Lynn Parramore, writing in new deal 2.0, quotes some illuminating Wall Street Journal statistics on income class vs. voting preference, and concludes, “poor and working class people are not stupid.”
This reminds me of my father, who spent his working life as a railway postal clerk, a good job during the Depression years, when he was the sole support of a young family. He was a smart man who wanted to be a chemist, but he kept faith with his family during all those hard years, and did what he had to do.
He clearly saw, throughout his career, that whenever Republicans were in power, they would usually block postal employee raises. Being opposed to Republicans was a simple equation for him, as it continues to be for me.
Being a Democrat, however, is no longer as simple as it used to be.
The following chart, with Parramore’s comment, shows that it nevertheless remains a simple choice for a lot of working people today:
Voters who said their income is…
Less than 30K per year voted 58% for Dems, 40% for Repubs
30K – 49,999: 52% for Dems, 45% for Repubs
50K-74,999: 46% for Dems, 52% for Repubs
75K – 99,999: 43% for Dems, 56% for Repubs
100K-199,999: 43% for Dems, 56 for Repubs
Over $200,000: 36% for Dems, 62% for Repubs
“Notice that as soon as you pass the average household income level in the United States, which is currently around 50K per year, you see voters trending Republican.
“What to make of this? Well, poor and working class people are not stupid. They know darn well that Republicans are out to put the squeeze on them. Make no mistake: they’re plenty mad at Democrats for all the bank-centric bullshit and backroom deals. They are outraged that the same crooks that got bailed out are now kicking them out of their houses.
“But they aren’t fooled by the phony populism that the Right is spewing.
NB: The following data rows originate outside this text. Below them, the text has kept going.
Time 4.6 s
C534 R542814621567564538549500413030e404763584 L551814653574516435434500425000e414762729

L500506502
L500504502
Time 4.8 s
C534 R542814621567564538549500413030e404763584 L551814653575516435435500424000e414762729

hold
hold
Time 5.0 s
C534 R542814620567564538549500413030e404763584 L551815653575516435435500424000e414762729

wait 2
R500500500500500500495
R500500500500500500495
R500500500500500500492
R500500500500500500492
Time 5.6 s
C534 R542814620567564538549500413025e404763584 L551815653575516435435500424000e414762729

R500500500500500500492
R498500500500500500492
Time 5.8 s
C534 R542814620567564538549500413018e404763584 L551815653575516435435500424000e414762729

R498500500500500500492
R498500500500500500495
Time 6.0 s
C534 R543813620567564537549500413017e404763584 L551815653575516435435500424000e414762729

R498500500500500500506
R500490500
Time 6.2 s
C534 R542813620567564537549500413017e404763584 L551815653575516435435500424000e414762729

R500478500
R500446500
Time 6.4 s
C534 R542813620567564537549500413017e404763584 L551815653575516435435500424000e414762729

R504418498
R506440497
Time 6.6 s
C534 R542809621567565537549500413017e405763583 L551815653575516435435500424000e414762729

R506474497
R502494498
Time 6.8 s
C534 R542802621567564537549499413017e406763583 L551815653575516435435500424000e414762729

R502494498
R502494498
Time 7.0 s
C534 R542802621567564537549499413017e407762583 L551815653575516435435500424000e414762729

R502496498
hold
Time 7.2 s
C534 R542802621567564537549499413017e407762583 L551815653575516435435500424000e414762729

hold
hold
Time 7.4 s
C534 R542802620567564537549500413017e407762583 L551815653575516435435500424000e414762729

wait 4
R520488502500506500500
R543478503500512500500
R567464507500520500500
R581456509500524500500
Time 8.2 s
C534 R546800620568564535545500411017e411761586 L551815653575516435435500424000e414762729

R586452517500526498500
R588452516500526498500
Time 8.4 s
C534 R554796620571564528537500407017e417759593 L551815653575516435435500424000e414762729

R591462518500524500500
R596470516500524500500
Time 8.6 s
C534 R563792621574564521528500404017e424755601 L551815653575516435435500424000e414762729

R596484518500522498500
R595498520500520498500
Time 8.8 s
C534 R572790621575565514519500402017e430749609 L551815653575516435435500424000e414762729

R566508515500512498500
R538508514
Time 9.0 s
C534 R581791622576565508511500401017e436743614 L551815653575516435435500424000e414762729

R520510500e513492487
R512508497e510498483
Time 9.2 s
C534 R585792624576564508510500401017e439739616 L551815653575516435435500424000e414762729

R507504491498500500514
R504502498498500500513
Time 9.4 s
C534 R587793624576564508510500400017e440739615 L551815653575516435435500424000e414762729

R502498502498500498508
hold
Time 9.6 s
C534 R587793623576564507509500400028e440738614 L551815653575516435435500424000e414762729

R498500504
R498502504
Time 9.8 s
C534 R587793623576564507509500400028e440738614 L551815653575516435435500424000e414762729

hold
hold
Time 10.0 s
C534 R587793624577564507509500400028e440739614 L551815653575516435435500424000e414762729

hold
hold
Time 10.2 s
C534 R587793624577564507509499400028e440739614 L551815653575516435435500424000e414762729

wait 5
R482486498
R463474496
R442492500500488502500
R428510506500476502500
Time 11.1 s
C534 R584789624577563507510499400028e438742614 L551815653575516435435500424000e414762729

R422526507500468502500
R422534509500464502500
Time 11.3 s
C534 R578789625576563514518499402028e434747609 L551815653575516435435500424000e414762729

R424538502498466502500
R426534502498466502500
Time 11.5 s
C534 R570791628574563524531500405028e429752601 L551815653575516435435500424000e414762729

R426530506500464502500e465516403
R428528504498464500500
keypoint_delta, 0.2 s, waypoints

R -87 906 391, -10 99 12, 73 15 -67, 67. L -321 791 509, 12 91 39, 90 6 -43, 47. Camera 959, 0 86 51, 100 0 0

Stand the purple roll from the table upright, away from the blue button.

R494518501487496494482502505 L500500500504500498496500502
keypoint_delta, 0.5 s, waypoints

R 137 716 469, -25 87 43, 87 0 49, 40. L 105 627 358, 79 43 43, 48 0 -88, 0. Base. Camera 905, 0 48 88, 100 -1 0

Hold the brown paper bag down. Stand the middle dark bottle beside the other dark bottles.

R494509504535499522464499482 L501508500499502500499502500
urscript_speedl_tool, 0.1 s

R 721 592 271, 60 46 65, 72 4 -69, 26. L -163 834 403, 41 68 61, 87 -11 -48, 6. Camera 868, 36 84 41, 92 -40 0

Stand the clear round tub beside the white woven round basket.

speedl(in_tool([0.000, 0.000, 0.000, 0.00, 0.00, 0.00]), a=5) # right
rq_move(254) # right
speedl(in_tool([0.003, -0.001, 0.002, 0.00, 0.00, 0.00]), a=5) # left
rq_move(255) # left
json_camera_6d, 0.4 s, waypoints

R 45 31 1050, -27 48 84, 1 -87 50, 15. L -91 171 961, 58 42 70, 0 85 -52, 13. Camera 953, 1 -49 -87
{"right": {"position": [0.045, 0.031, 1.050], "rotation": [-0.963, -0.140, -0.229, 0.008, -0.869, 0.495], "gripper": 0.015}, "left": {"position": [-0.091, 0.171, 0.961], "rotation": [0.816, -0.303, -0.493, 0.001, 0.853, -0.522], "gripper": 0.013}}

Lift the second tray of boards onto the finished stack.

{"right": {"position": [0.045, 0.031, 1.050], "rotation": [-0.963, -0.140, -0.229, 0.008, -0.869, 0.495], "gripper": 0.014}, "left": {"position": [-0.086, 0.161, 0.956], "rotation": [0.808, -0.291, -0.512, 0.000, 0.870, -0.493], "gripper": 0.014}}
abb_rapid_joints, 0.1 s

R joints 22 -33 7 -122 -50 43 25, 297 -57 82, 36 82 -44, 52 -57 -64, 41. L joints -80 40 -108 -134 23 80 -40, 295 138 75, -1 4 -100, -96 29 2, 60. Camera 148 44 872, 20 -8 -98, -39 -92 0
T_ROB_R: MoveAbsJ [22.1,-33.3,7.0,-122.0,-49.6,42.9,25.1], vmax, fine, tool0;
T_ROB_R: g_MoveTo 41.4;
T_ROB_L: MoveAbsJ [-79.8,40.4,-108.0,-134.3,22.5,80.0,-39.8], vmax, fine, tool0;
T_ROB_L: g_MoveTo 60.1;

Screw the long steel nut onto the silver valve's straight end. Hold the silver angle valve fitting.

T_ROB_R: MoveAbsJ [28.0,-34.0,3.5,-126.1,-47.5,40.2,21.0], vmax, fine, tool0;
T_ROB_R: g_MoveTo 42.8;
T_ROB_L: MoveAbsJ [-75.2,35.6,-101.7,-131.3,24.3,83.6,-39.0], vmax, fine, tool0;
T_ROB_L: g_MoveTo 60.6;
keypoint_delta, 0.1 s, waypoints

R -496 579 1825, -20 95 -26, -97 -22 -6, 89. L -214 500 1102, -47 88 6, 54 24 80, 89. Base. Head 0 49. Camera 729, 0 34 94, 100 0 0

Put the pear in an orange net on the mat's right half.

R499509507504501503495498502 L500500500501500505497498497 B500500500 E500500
They know that between the two parties, the Democrats at least have a vestigial memory of standing against the brutal income inequality, exploitation, wage depression and ripping of social safety nets that the Right has come to think of as the norm.”
That’s a sad but accurate word, “vestigial.” Not only is the Democratic memory of opposing income inequality “vestigial,” so too is the Democratic spine.
We’re still waiting for FDR to return.